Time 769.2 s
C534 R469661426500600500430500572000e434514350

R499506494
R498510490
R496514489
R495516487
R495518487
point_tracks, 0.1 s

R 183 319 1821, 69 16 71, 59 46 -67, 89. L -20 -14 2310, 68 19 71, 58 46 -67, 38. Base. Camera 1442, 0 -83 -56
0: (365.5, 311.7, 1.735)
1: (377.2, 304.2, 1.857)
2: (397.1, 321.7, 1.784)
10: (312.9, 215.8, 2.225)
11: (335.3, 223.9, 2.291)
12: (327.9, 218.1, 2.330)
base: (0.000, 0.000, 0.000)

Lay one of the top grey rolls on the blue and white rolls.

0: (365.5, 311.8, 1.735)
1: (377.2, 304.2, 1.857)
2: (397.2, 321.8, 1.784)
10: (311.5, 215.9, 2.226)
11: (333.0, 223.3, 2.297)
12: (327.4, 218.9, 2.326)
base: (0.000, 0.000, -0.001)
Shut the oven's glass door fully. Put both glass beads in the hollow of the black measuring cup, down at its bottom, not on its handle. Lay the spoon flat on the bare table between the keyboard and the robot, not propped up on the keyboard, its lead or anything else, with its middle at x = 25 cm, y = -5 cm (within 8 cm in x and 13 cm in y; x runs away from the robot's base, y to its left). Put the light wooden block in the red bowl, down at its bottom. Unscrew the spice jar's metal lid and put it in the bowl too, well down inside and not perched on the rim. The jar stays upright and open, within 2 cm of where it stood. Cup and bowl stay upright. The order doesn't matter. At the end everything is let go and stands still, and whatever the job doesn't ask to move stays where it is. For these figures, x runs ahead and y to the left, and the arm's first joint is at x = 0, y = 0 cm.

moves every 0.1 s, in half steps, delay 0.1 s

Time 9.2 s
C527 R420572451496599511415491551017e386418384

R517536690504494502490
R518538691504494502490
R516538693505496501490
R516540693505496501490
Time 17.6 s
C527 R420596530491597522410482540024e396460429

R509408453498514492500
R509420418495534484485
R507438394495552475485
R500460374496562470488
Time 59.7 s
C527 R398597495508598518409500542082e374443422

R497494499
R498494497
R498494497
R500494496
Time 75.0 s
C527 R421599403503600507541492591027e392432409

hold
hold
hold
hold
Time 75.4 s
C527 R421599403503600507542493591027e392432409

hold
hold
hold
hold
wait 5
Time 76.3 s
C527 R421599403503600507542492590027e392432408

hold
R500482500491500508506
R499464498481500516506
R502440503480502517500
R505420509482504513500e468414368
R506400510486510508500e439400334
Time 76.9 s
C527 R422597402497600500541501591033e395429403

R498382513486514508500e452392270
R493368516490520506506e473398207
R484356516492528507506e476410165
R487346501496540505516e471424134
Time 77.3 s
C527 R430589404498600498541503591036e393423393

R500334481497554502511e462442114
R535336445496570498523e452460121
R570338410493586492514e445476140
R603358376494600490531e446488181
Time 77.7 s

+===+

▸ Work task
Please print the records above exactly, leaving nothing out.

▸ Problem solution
Time 769.2 s
C534 R469661426500600500430500572000e434514350

R499506494
R498510490
R496514489
R495516487
R495518487
point_tracks, 0.1 s

R 183 319 1821, 69 16 71, 59 46 -67, 89. L -20 -14 2310, 68 19 71, 58 46 -67, 38. Base. Camera 1442, 0 -83 -56
0: (365.5, 311.7, 1.735)
1: (377.2, 304.2, 1.857)
2: (397.1, 321.7, 1.784)
10: (312.9, 215.8, 2.225)
11: (335.3, 223.9, 2.291)
12: (327.9, 218.1, 2.330)
base: (0.000, 0.000, 0.000)

Lay one of the top grey rolls on the blue and white rolls.

0: (365.5, 311.8, 1.735)
1: (377.2, 304.2, 1.857)
2: (397.2, 321.8, 1.784)
10: (311.5, 215.9, 2.226)
11: (333.0, 223.3, 2.297)
12: (327.4, 218.9, 2.326)
base: (0.000, 0.000, -0.001)
Shut the oven's glass door fully. Put both glass beads in the hollow of the black measuring cup, down at its bottom, not on its handle. Lay the spoon flat on the bare table between the keyboard and the robot, not propped up on the keyboard, its lead or anything else, with its middle at x = 25 cm, y = -5 cm (within 8 cm in x and 13 cm in y; x runs away from the robot's base, y to its left). Put the light wooden block in the red bowl, down at its bottom. Unscrew the spice jar's metal lid and put it in the bowl too, well down inside and not perched on the rim. The jar stays upright and open, within 2 cm of where it stood. Cup and bowl stay upright. The order doesn't matter. At the end everything is let go and stands still, and whatever the job doesn't ask to move stays where it is. For these figures, x runs ahead and y to the left, and the arm's first joint is at x = 0, y = 0 cm.

moves every 0.1 s, in half steps, delay 0.1 s

Time 9.2 s
C527 R420572451496599511415491551017e386418384

R517536690504494502490
R518538691504494502490
R516538693505496501490
R516540693505496501490
Time 17.6 s
C527 R420596530491597522410482540024e396460429

R509408453498514492500
R509420418495534484485
R507438394495552475485
R500460374496562470488
Time 59.7 s
C527 R398597495508598518409500542082e374443422

R497494499
R498494497
R498494497
R500494496
Time 75.0 s
C527 R421599403503600507541492591027e392432409

hold
hold
hold
hold
Time 75.4 s
C527 R421599403503600507542493591027e392432409

hold
hold
hold
hold
wait 5
Time 76.3 s
C527 R421599403503600507542492590027e392432408

hold
R500482500491500508506
R499464498481500516506
R502440503480502517500
R505420509482504513500e468414368
R506400510486510508500e439400334
Time 76.9 s
C527 R422597402497600500541501591033e395429403

R498382513486514508500e452392270
R493368516490520506506e473398207
R484356516492528507506e476410165
R487346501496540505516e471424134
Time 77.3 s
C527 R430589404498600498541503591036e393423393

R500334481497554502511e462442114
R535336445496570498523e452460121
R570338410493586492514e445476140
R603358376494600490531e446488181
Time 77.7 s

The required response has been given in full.